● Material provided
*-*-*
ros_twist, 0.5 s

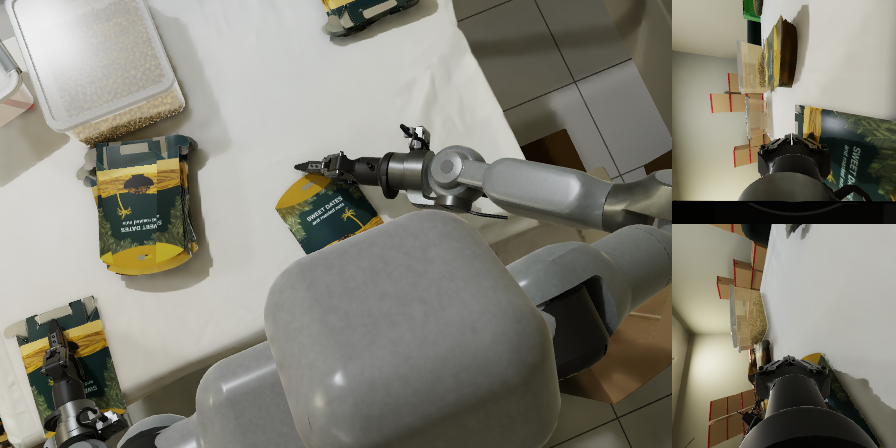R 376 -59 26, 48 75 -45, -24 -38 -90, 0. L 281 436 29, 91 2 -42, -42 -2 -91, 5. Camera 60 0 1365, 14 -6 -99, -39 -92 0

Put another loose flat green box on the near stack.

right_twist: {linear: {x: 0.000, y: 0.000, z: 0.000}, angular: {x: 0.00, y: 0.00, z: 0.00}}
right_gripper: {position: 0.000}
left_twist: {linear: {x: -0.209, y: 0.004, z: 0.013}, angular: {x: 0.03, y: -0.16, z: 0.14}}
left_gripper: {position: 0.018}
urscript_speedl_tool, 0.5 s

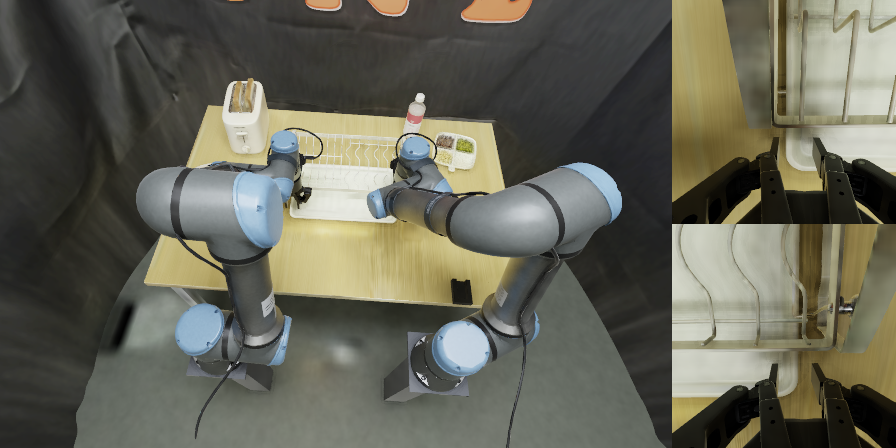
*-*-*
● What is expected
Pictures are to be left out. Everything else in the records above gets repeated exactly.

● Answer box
ros_twist, 0.5 s

R 376 -59 26, 48 75 -45, -24 -38 -90, 0. L 281 436 29, 91 2 -42, -42 -2 -91, 5. Camera 60 0 1365, 14 -6 -99, -39 -92 0

Put another loose flat green box on the near stack.

right_twist: {linear: {x: 0.000, y: 0.000, z: 0.000}, angular: {x: 0.00, y: 0.00, z: 0.00}}
right_gripper: {position: 0.000}
left_twist: {linear: {x: -0.209, y: 0.004, z: 0.013}, angular: {x: 0.03, y: -0.16, z: 0.14}}
left_gripper: {position: 0.018}
urscript_speedl_tool, 0.5 s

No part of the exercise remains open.